Hema Kapadia, Giovanni De Micheli Stanford University, CA

## Abstract

This paper presents a practical technique for saving power dissipation in large datapaths by reducing unnecessary switching activity on wide buses. Control signals on a datapath module are gated by the observability don't care condition of the bus driven by that module to stop unnecessary switching activity on the bus. A methodology for automatic generation of gating conditions and synthesis of gated control signals from the RTL description of a design is presented. The technique has very low overheads in terms of area, power, and designer effort. It was applied to one of the integer execution units of a 64-bit superscalar RISC microprocessor. Experimental results of running various application programs on the microprocessor show on an average 26.6% reduction in dynamic switching power in the integer execution unit, with no increase in path delays.

#### 1. Introduction

Power dissipation continues to grow as an important challenge in deep submicron chip design. Low power operation is important for system reliability, reducing cooling costs, and improving battery life in portable devices. Achieving low average power dissipation in a complex chip calls for employing low power techniques at all levels of design abstraction [1, 2].

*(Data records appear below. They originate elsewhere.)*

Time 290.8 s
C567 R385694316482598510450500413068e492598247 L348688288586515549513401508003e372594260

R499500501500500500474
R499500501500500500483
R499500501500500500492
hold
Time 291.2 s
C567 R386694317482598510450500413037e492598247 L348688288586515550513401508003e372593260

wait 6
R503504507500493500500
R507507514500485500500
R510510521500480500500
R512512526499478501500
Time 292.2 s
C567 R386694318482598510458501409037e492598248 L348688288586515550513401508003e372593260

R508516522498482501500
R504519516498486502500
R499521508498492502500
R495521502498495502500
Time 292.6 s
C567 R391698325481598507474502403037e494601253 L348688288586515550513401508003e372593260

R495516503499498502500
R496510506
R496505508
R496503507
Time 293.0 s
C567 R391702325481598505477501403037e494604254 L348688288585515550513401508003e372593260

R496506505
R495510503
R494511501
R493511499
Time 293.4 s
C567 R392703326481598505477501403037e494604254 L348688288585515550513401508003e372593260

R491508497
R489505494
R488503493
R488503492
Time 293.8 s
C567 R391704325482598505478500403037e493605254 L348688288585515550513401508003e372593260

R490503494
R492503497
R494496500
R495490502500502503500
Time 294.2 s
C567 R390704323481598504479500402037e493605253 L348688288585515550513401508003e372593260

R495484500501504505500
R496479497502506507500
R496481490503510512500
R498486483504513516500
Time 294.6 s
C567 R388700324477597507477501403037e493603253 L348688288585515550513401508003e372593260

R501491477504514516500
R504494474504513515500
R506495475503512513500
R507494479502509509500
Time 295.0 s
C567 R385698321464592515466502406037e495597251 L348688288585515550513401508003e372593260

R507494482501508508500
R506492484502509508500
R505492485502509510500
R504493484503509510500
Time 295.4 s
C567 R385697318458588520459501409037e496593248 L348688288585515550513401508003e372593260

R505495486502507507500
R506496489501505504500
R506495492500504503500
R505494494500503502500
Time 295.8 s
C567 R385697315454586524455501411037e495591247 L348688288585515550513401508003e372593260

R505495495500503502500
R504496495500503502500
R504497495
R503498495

A large fraction of the total area and power dissipation on a chip today is typically due to clocks, memory and datapaths [3]. Power dissipation in a large datapath is dominated by the dynamic switching power of heavily loaded wires of buses. Significant power savings can be achieved on a chip by reducing unnecessary switching activity on these buses. Dynamic power management techniques have been proposed at various levels of design abstraction [4-9] to detect and stop unnecessary switching activity on wires on a cycle-by-cycle basis.

This paper focuses on dynamic power management in datapaths at the register-transfer level. The technique presented here reduces unnecessary switching activity on datapath buses by selectively stopping propagation of switching activity through modules driving them. The emphasis is on achieving significant power savings without adding any area, delay or wiring complexity in the datapath, at very low computational cost. This is achieved by only using control signals to detect and stop unnecessary switching activity on datapath buses.

## 2. Related Work

Clock-gating is an effective dynamic power management technique [4, 5]. It has been shown to save power by gating clocks to large functional units on a complex chip [5]. The gating logic may introduce clock skew, which is a problem in high performance designs.

Luca Benini
DEIS University of Bologna, Italy



Figure 1 Example Datapath

This is avoided in [5] by making the gating logic a part of the clock generation circuitry. However, this technique does not take advantage of situations when one part of a functional unit is in use while other parts are unused. For example, Fig. 1 shows part of a 64-bit datapath. When *sum\_en* is 0, *TBus* and *IBus* are unused. If some other part of the datapath is computing useful data, the clock to the entire datapath would be ungated, thereby making *TBus* and *IBus* switch unnecessarily.

Even if clocks to the registers driving TBus and IBus were gated with sum\_en, RBus would switch unnecessarily if mux\_sel changed while sum\_en was 0. TBus is unused when mux\_sel is 1 and IBus is unused when mux\_sel is 0. Unnecessary switching activity due to these conditions is not controllable by clock-gating. Control-signal gating presented here takes advantage of these conditions to save power. Unnecessary switching activity is reduced on IBus by gating ireg\_en with (mux\_sel | sum\_en) and on TBus by gating treg\_en with (mux\_sel | sum\_en). Also, mux\_sel is held unchanged when sum\_en is 0, to stop unnecessary switching on RBus.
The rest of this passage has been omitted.